* 初夏の出来事 *












それは、初夏のある日の出来事でした。

照りつける太陽が眩しい、そんな日のことでした。


ピアノの演奏会へ出かける私。

余所行きの服を着て家を出た。


駅に着いて。

偶然そこに居たのは、クラスメイトの一人でした。


「あ、桃城」

「おっ、偶然だな……ぶっ!」

「?」


私の姿を見るなり噴き出すその人。

眉を少し顰めて睨み付けてやると、

わりぃわりぃと笑いながら言ってきた。


「お前もそういう服着るんだなと思って。
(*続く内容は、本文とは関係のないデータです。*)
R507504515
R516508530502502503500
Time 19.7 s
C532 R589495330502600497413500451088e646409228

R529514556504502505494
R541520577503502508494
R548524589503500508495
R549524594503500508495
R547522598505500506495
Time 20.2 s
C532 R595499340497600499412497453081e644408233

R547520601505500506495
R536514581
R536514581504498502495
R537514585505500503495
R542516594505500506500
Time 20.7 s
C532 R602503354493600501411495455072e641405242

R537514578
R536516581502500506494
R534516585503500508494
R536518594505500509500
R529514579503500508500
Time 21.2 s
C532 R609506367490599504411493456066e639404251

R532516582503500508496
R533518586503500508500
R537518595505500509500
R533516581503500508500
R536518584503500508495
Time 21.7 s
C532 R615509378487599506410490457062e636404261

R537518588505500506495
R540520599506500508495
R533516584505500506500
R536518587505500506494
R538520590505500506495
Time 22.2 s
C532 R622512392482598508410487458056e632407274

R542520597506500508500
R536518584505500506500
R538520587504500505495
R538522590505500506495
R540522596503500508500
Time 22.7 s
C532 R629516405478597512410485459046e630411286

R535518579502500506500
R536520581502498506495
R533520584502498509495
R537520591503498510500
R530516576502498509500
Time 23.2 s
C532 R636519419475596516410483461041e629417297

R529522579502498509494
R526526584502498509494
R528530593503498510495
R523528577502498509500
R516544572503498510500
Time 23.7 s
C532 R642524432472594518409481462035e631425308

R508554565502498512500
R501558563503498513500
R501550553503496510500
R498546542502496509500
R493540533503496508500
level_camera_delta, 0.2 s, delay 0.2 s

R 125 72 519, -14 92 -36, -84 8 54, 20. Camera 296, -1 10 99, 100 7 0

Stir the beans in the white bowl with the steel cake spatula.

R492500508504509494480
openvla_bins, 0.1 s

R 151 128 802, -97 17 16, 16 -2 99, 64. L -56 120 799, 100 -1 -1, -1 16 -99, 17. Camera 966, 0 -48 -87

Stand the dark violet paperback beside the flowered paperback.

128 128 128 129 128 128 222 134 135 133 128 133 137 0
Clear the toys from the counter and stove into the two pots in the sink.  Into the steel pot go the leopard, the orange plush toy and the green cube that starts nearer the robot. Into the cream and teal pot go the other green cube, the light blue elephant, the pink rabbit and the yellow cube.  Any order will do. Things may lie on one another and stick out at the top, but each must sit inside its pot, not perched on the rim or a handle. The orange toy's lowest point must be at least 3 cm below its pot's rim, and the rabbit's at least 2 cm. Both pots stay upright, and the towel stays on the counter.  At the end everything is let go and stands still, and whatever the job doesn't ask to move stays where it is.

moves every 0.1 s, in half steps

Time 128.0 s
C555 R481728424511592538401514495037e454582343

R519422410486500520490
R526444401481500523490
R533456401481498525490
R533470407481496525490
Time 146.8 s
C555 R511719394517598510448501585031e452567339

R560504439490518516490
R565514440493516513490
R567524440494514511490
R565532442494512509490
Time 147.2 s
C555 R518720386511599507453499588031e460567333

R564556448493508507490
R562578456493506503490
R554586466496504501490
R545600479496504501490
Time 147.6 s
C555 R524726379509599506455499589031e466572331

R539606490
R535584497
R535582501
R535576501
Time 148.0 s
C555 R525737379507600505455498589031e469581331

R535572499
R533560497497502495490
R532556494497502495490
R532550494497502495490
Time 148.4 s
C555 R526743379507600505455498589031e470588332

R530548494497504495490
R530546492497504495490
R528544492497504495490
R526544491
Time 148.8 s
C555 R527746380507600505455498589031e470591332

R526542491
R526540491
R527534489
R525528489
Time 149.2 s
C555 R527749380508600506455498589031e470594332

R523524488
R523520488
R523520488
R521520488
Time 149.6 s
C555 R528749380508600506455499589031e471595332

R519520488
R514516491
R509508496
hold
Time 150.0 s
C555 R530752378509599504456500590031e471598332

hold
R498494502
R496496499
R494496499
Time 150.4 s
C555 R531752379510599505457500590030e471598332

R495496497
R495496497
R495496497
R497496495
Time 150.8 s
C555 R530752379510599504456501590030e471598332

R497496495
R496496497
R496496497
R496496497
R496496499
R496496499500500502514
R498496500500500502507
ああ面白ぇ」

「なっ!笑うことないでしょうが!!」


突然恥ずかしくなって、顔が赤くなるのを感じる。

ほぼ無意識的に、片手に持っていた鞄を前で両手で持つように変えた。


私が着ているのは、黒をベースとしたロングスカート。

確かに短めのスカートの制服でくるくる走り回って

パンチラならぬブルマチラ(?)をかましてる私には、

無縁にも感じられるような服装かもしれない…。


だからって、笑うことなんかないのに…。


自然と突き出ている口。

不機嫌なときの癖だ。自覚有り。

不機嫌というか…いじけ気味というか。

想像以上に傷付いてる自分に気付いた。

そんなとき、桃城は笑顔を見せて言う。



 「冗談だって。似合ってるぜ」



歯を見せてにかっと笑うと、到来した電車に乗っていった。

電車の窓からまた笑顔を見せられて、何故か私は会釈してた。

赤い顔を伏せたいという気持ちから来た無意識な行動かな、と思いつつ。


深呼吸してホームの反対側に電車が来るのを待った。






















こっちへ来て初スカートだったり。